350mm/sec sounds reasonable to me and that is not max speed for that screw size. I own and run a CNC that is capable of that while moving a gantry and maintaining accurate positioning. Lubricating a screw nut is a monthly item and not a lot of work (zerk fitting and grease gun). Have you ever done real world work with CNC?? When milling many types of materials outside of metals (I think you are stuck in the metal side of CNC which is only one part), I have machines that are doing 500mm/sec accelerations on slow machines and some higher then 1.1m/sec accelerations. It depends on what you are doing with it. yes these are digital drives that are doing this and yes they are meant for serious continuous work load. many not cutting anything harder then cast acrylic or sky board and cutting at a range of speeds.

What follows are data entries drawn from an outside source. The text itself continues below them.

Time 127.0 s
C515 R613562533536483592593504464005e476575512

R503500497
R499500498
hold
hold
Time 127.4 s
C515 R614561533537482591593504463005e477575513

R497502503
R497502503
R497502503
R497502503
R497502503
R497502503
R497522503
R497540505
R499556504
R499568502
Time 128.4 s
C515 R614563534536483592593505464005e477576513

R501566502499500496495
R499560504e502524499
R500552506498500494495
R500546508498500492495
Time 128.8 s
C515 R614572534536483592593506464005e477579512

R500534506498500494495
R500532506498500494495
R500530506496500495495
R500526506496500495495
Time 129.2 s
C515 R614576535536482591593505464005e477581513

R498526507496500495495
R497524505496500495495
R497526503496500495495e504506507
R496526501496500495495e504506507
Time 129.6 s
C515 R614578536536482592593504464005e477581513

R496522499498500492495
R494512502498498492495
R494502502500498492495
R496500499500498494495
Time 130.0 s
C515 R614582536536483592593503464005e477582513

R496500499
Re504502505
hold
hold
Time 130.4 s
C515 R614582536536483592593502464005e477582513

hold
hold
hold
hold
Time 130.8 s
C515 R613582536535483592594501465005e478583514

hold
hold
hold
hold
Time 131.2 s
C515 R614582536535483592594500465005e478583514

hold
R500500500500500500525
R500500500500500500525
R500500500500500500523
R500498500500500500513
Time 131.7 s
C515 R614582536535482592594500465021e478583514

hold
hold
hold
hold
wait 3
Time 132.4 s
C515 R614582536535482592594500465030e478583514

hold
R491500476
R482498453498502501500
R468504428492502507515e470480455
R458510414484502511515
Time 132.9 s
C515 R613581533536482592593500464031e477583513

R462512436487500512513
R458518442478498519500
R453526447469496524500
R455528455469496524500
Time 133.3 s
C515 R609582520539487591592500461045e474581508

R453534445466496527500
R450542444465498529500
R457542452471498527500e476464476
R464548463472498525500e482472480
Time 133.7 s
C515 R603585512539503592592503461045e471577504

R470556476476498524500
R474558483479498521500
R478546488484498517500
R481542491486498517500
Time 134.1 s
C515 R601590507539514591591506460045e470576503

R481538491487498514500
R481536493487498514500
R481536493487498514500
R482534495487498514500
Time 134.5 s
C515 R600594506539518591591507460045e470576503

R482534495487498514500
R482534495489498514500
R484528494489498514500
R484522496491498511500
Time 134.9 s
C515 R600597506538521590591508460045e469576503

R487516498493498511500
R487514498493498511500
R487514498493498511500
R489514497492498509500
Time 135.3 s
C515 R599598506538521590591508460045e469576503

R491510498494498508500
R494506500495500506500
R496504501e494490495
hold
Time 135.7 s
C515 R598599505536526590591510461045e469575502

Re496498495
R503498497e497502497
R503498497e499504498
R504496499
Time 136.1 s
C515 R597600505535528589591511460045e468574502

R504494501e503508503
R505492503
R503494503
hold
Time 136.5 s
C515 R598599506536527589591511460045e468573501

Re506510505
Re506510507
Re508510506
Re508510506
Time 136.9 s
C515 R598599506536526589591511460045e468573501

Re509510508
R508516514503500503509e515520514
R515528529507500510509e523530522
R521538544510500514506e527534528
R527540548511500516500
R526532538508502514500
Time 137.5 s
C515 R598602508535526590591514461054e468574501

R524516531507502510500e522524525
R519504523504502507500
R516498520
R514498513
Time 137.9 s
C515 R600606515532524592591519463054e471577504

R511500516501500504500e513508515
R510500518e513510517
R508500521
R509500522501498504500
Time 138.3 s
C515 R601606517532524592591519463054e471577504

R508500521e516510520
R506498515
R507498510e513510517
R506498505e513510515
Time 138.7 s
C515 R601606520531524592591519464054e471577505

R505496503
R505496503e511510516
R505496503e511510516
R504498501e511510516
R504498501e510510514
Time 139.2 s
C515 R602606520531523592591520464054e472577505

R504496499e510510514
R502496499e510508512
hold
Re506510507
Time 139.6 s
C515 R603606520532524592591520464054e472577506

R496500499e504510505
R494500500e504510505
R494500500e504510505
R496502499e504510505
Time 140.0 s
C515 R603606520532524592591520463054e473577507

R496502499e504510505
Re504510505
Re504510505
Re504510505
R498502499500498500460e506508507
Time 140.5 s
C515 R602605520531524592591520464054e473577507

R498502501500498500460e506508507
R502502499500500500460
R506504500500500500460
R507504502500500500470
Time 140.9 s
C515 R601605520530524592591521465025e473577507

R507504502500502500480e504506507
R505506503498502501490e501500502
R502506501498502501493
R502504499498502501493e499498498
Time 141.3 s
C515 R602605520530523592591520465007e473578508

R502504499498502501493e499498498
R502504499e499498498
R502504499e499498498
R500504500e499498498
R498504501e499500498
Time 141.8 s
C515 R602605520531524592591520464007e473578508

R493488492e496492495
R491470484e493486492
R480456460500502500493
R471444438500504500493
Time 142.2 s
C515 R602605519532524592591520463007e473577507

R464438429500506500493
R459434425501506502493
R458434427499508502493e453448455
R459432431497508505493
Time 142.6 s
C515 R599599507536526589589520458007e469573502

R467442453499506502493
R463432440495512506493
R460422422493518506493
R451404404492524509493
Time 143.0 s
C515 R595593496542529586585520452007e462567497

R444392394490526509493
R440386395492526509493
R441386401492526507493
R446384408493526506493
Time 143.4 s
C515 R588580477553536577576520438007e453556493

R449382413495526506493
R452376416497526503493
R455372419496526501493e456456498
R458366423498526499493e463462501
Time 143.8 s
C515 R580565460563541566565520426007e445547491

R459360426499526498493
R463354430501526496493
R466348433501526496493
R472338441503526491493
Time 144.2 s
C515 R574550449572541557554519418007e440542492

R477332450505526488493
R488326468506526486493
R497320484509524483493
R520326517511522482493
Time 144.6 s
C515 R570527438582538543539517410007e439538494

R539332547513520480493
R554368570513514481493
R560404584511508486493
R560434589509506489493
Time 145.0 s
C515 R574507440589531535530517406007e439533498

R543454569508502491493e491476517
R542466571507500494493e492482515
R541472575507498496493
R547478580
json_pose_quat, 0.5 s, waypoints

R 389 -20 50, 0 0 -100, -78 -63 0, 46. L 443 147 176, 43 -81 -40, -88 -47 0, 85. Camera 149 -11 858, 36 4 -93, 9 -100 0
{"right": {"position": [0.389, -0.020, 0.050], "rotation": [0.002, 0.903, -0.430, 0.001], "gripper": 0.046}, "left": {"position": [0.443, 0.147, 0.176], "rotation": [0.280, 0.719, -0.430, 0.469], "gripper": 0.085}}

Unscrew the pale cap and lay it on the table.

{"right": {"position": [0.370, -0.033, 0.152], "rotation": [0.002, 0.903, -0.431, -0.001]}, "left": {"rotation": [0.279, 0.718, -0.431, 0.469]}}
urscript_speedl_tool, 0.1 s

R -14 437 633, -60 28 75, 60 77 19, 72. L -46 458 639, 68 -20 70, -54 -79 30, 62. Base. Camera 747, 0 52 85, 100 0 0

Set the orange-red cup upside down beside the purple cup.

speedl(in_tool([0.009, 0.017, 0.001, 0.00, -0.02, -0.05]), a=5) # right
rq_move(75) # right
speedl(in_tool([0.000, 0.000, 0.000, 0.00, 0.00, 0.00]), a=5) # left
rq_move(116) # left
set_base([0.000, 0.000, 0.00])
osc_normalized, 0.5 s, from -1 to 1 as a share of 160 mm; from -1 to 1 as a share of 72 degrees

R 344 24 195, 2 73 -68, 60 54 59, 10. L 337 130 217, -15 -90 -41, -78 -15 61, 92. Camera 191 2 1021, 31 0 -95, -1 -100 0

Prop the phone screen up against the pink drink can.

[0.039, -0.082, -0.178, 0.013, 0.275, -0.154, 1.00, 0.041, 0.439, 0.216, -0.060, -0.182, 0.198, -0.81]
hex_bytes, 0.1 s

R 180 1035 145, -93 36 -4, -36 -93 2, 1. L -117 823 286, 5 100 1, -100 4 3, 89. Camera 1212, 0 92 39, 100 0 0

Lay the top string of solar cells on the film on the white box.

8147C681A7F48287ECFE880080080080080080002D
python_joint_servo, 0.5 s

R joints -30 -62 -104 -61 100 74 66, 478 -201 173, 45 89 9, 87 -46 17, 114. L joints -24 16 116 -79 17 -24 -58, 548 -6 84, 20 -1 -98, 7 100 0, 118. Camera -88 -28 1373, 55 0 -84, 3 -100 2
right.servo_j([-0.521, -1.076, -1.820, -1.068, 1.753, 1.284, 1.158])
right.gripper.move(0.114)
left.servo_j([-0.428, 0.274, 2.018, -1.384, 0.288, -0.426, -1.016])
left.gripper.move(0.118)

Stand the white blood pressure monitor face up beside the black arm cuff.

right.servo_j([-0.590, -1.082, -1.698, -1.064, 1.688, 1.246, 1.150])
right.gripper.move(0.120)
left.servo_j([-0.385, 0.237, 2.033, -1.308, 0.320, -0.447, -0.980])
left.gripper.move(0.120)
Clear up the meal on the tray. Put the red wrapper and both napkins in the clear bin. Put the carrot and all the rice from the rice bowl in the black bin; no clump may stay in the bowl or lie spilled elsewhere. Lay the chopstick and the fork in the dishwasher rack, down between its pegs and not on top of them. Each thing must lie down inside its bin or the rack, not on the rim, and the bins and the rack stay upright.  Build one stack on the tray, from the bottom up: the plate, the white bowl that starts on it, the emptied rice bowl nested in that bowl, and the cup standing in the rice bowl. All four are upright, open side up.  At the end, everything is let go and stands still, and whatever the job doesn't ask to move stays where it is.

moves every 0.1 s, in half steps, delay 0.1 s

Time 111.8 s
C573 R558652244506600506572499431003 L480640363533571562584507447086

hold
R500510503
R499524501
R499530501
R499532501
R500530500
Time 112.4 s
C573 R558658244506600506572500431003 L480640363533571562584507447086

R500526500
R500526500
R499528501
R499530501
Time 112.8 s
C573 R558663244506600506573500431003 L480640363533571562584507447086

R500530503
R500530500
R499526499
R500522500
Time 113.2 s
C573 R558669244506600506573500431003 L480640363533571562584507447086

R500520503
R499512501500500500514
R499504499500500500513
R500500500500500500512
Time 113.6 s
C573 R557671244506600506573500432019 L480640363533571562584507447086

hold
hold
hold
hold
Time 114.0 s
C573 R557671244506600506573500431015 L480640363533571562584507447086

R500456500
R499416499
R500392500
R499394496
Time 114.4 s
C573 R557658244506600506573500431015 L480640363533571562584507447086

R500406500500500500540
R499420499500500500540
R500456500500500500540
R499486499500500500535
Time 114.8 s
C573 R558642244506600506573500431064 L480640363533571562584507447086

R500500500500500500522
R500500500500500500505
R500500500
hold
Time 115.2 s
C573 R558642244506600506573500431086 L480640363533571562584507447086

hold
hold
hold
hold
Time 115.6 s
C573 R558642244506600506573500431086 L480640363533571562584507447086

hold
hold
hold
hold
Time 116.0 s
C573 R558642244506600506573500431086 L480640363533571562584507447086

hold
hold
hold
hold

With 3d printing the control that the screw gives is accuracy in step and positioning in .08 of a mm over a 300mm for C7 screws. that is without positional sensors on the steppers. that is the limitation of a the screw. Belt drive can not offer that, physical fact. using optimum or near optimum voltage reduces the current used and insures that the steps are registered by the motor. This in turn increases the acceleration that is poosible with a given drive that in turn allows the CAM to much more smoothly control the motion of the combined steppers (depending on the software used to drive it and the how far ahead the software has ability to look).

I appreciate the offer of information. Like I said, I have years experience in CNC and while there is some important points that are different when dealing with 3D printers, inertia is constant for given values. Which brings me back to the voltage issue as having the ability to get near or at proper voltage will directly increase the velocity and acceleration. Which when dealing with corners is extremely important (Lithophanes require rather high accelerations on the Z to make any reasonable production cycle possible).

Thanks for the input folks. Learned a good bit.

Most 3D printer deltas run 2-3 m/s^2 acceleration AND 20mm/s “jerk” at corners. (Not real physics jerk, it’s a poorly-chosen name.)That is an instantaneous commanded velocity change that requires the motor to “pull-in” to the new speed in less than about 10 milliseconds. Those jerks often require 10-30 m/s^2 accelerations for brief periods to avoid the motor losing sync. Normal CNC motion controllers simply don’t do that. It’s a unique quirk to 3D printer controllers derived from GRBL.

My estimate from your voltage and screw (doing math with some typical motor specs) is that your column carriages will be utterly maxed out with minimal torque at 200mm/s, and have to run at less than half of that to reliably handle jerks and avoid skipping steps. Which means your top practical end-effector speed might be ~120mm/s at bed center and 40mm/s at bed edge.